Cheng Shitong, Man Dongliang, Zhou Zhiwei, Kang Hui
National Clinical Research Center for Laboratory Medicine, Department of Laboratory Medicine, The First Hospital of China Medical University, Shenyang, 110001, PR China.
Research Unit of Medical Laboratory, Chinese Academy of Medical Sciences, PR China.
Pract Lab Med. 2024 Dec 24;44:e00445. doi: 10.1016/j.plabm.2024.e00445. eCollection 2025 Apr.
China is promoting the mutual recognition of clinical laboratory test results to reduce redundant testing, provide more convenient medical services, and lower economic burdens. This study aimed to enhance the consistency of test results across laboratories using a linear transformation method, focusing on five representative biochemical parameters: ALP, CA, TBIL, TC, and TG.
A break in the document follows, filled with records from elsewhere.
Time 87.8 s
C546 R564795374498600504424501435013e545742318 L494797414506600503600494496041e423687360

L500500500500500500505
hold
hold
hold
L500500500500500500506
Five ISO 15189 accredited laboratories participated in this study. We established inter-laboratory and intra-laboratory conversion relationships using patient sample comparisons and daily quality control (QC) data. These relationships were used to develop a web-based tool enabling real-time conversion and mutual recognition of laboratory test results.
The study found that the linear transformation method effectively improved the consistency of test results. After three stages of conversion, most test results showed deviations within ±1/2 TEa when compared to a reference laboratory. However, some parameters in the low-value range exhibited less significant conversion effects, likely due to the sensitivity of percentage deviation measurements in this range.
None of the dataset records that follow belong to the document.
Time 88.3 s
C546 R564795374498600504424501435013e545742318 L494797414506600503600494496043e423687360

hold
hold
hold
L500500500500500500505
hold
The developed approach and web-based tool show potential for enhancing result consistency and facilitating mutual recognition across laboratories. Despite its effectiveness, the study's limitations, such as a small sample size and a narrow focus on five biochemical parameters, indicate the need for further research and broader application.
中国正在推进临床检验结果互认,以减少重复检测,提供更便捷的医疗服务,并减轻经济负担。本研究旨在使用线性变换方法提高各实验室检测结果的一致性,重点关注五个具有代表性的生化参数:碱性磷酸酶(ALP)、钙(CA)、总胆红素(TBIL)、总胆固醇(TC)和甘油三酯(TG)。
五家通过ISO 15189认可的实验室参与了本研究。我们利用患者样本比较和日常质量控制(QC)数据建立了实验室间和实验室内的转换关系。这些关系被用于开发一个基于网络的工具,实现实验室检测结果的实时转换和互认。
研究发现线性变换方法有效提高了检测结果的一致性。经过三个阶段的转换,与参考实验室相比,大多数检测结果的偏差在±1/2 TEa范围内。然而,低浓度范围内的一些参数转换效果不太显著,这可能是由于该范围内百分比偏差测量的敏感性所致。
所开发的方法和基于网络的工具显示出提高结果一致性和促进实验室间互认的潜力。尽管有效,但本研究存在样本量小和仅关注五个生化参数等局限性,表明需要进一步研究和更广泛的应用。